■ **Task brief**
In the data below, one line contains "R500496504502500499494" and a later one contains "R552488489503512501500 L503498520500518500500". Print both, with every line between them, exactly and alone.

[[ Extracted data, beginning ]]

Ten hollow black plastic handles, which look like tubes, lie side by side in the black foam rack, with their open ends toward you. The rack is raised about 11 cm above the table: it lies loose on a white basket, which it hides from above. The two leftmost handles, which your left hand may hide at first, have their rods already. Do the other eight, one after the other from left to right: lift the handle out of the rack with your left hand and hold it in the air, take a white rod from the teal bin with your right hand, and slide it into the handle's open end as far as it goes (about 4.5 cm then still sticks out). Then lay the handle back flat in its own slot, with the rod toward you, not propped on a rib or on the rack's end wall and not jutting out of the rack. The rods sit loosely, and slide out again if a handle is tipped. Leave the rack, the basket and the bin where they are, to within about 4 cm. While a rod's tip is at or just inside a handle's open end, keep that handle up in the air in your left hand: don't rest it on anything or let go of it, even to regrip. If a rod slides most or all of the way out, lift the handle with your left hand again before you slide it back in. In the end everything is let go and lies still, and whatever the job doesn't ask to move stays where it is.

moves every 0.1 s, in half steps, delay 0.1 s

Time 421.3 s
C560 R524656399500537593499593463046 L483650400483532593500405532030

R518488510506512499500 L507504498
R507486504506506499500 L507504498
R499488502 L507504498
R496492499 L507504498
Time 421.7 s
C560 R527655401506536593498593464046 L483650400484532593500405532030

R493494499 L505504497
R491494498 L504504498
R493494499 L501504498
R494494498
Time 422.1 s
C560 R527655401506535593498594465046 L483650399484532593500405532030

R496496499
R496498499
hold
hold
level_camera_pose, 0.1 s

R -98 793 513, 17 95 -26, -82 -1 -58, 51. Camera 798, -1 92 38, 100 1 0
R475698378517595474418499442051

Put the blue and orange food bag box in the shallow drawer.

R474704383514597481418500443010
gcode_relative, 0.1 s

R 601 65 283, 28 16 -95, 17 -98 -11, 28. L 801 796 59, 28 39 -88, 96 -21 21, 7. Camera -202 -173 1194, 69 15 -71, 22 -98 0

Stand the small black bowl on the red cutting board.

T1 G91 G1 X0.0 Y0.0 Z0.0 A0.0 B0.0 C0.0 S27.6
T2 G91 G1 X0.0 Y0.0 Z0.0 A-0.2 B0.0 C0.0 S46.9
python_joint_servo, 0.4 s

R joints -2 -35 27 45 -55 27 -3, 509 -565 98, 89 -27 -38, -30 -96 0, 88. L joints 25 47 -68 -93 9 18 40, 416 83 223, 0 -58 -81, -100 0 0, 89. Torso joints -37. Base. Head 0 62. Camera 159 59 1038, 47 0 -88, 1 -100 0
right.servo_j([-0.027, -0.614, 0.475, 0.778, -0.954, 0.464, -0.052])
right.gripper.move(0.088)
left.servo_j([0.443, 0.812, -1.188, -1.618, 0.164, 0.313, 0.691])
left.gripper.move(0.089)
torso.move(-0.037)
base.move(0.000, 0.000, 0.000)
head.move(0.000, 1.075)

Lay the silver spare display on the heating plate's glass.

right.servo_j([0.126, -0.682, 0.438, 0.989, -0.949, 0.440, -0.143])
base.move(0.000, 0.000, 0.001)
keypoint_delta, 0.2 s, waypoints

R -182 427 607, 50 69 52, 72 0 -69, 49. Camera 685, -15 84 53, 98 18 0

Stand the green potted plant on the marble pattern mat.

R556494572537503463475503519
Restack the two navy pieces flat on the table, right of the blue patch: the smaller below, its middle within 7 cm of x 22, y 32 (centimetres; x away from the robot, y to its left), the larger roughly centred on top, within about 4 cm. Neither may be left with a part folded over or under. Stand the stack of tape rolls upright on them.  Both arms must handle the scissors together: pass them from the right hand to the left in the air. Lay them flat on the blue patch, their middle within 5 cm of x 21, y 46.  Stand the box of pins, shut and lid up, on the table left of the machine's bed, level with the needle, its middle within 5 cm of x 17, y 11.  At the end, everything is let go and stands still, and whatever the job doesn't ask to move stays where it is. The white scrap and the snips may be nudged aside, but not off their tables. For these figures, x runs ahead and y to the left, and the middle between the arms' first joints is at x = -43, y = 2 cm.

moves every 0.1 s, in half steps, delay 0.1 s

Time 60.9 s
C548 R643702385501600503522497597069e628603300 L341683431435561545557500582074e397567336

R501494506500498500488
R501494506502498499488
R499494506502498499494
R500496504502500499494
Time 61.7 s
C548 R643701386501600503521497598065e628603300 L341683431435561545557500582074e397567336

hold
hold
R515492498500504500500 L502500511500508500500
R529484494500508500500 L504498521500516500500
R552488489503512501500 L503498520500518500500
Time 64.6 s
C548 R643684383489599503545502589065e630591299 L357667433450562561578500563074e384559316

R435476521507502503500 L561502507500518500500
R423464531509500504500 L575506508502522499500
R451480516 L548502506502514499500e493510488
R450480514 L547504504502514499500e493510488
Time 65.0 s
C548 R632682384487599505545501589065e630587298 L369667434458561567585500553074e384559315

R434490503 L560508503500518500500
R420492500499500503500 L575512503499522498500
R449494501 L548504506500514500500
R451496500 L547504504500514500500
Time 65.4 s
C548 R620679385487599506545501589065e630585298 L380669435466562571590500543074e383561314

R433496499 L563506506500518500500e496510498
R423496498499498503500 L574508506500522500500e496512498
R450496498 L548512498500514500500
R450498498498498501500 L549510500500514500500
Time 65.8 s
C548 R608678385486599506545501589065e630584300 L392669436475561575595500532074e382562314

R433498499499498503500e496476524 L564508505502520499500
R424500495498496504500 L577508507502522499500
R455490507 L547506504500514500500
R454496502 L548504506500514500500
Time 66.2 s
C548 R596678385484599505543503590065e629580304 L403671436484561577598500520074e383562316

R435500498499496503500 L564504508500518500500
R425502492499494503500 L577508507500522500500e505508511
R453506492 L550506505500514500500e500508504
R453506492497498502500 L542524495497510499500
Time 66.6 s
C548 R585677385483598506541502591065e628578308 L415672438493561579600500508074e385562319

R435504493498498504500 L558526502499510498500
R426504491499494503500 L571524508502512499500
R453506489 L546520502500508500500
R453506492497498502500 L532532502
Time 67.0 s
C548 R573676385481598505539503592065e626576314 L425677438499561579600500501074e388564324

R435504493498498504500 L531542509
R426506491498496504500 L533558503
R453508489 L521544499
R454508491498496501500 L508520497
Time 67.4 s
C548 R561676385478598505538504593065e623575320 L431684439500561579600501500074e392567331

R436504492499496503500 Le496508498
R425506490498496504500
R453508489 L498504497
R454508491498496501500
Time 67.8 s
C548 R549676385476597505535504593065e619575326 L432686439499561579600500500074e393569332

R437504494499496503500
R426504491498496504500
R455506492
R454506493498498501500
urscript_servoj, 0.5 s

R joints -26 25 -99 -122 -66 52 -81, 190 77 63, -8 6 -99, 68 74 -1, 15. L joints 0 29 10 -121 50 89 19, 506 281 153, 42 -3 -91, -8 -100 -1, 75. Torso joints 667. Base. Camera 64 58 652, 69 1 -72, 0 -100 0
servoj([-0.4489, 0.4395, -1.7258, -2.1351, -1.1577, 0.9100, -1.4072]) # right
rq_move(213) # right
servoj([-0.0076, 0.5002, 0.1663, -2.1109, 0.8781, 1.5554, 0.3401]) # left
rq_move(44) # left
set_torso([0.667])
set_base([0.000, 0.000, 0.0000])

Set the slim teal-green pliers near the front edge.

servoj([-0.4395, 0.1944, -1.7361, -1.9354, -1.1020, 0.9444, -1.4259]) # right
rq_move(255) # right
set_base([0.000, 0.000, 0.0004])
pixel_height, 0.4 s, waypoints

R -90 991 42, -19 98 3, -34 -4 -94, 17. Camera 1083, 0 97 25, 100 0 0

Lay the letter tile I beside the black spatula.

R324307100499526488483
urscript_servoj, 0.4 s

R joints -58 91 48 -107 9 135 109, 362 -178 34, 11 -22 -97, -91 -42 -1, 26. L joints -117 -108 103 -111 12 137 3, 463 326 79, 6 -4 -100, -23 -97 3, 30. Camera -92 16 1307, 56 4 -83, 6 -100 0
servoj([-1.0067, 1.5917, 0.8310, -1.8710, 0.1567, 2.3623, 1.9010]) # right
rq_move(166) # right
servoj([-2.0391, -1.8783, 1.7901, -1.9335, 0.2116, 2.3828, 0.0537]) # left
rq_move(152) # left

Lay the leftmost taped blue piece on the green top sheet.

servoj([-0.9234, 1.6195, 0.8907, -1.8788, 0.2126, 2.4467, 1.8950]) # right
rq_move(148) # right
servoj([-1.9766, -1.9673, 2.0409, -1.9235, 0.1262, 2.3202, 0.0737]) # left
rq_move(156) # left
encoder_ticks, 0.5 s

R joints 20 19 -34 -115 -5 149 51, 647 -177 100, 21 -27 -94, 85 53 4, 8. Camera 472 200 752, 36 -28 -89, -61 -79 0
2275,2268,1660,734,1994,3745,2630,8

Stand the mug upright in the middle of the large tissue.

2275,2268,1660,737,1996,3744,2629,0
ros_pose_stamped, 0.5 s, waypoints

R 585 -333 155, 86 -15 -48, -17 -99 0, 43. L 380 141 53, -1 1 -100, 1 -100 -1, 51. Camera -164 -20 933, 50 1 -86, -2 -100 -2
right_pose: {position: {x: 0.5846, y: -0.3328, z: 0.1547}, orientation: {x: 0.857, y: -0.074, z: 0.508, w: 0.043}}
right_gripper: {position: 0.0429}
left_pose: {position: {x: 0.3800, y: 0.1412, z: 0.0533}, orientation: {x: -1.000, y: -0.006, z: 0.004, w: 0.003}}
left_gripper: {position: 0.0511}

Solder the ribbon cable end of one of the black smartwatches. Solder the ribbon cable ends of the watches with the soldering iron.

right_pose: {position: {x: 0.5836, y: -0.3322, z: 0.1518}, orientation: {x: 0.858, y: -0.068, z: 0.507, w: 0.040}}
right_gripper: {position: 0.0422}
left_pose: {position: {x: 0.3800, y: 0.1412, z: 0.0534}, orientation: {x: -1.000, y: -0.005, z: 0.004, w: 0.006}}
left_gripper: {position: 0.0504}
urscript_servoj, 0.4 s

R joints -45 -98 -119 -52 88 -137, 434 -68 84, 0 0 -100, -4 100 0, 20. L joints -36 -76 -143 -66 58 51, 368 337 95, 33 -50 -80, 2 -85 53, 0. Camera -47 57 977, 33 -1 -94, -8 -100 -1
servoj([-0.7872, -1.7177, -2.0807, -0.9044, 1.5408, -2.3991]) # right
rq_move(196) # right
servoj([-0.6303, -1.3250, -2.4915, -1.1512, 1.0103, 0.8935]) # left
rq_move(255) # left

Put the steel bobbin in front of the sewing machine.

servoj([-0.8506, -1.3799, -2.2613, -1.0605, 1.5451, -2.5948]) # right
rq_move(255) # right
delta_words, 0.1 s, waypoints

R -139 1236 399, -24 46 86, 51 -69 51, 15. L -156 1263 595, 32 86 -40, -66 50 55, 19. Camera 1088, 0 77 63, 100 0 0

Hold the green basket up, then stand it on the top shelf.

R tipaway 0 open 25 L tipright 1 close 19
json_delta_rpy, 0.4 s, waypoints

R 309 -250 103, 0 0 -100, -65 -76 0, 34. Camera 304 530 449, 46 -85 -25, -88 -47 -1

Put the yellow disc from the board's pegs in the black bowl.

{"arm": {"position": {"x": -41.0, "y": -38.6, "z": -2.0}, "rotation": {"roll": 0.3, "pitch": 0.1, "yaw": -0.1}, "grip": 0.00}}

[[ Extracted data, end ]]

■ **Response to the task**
R500496504502500499494
Time 61.7 s
C548 R643701386501600503521497598065e628603300 L341683431435561545557500582074e397567336

hold
hold
R515492498500504500500 L502500511500508500500
R529484494500508500500 L504498521500516500500
R552488489503512501500 L503498520500518500500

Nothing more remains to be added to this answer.